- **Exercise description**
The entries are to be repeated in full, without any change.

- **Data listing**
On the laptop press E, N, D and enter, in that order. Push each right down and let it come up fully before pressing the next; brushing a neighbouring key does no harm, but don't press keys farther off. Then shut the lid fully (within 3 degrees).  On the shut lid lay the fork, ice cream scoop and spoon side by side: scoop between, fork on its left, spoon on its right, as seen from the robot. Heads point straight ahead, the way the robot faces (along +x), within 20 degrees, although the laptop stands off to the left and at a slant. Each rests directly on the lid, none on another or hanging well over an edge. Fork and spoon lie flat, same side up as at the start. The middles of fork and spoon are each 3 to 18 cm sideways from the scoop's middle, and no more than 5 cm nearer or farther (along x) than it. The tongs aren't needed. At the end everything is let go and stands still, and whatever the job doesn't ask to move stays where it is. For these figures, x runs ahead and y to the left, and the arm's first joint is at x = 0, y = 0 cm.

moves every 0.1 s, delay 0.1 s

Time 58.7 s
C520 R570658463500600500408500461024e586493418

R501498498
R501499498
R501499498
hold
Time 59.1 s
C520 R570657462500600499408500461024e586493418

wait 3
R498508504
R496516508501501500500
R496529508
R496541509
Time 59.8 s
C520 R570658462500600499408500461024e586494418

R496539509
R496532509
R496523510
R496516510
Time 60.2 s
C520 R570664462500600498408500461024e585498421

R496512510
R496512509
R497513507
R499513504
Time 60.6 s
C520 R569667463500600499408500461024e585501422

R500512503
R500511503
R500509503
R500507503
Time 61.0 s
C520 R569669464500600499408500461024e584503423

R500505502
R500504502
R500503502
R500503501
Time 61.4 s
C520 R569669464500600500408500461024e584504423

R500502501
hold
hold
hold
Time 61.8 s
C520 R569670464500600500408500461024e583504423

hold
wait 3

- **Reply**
On the laptop press E, N, D and enter, in that order. Push each right down and let it come up fully before pressing the next; brushing a neighbouring key does no harm, but don't press keys farther off. Then shut the lid fully (within 3 degrees).  On the shut lid lay the fork, ice cream scoop and spoon side by side: scoop between, fork on its left, spoon on its right, as seen from the robot. Heads point straight ahead, the way the robot faces (along +x), within 20 degrees, although the laptop stands off to the left and at a slant. Each rests directly on the lid, none on another or hanging well over an edge. Fork and spoon lie flat, same side up as at the start. The middles of fork and spoon are each 3 to 18 cm sideways from the scoop's middle, and no more than 5 cm nearer or farther (along x) than it. The tongs aren't needed. At the end everything is let go and stands still, and whatever the job doesn't ask to move stays where it is. For these figures, x runs ahead and y to the left, and the arm's first joint is at x = 0, y = 0 cm.

moves every 0.1 s, delay 0.1 s

Time 58.7 s
C520 R570658463500600500408500461024e586493418

R501498498
R501499498
R501499498
hold
Time 59.1 s
C520 R570657462500600499408500461024e586493418

wait 3
R498508504
R496516508501501500500
R496529508
R496541509
Time 59.8 s
C520 R570658462500600499408500461024e586494418

R496539509
R496532509
R496523510
R496516510
Time 60.2 s
C520 R570664462500600498408500461024e585498421

R496512510
R496512509
R497513507
R499513504
Time 60.6 s
C520 R569667463500600499408500461024e585501422

R500512503
R500511503
R500509503
R500507503
Time 61.0 s
C520 R569669464500600499408500461024e584503423

R500505502
R500504502
R500503502
R500503501
Time 61.4 s
C520 R569669464500600500408500461024e584504423

R500502501
hold
hold
hold
Time 61.8 s
C520 R569670464500600500408500461024e583504423

hold
wait 3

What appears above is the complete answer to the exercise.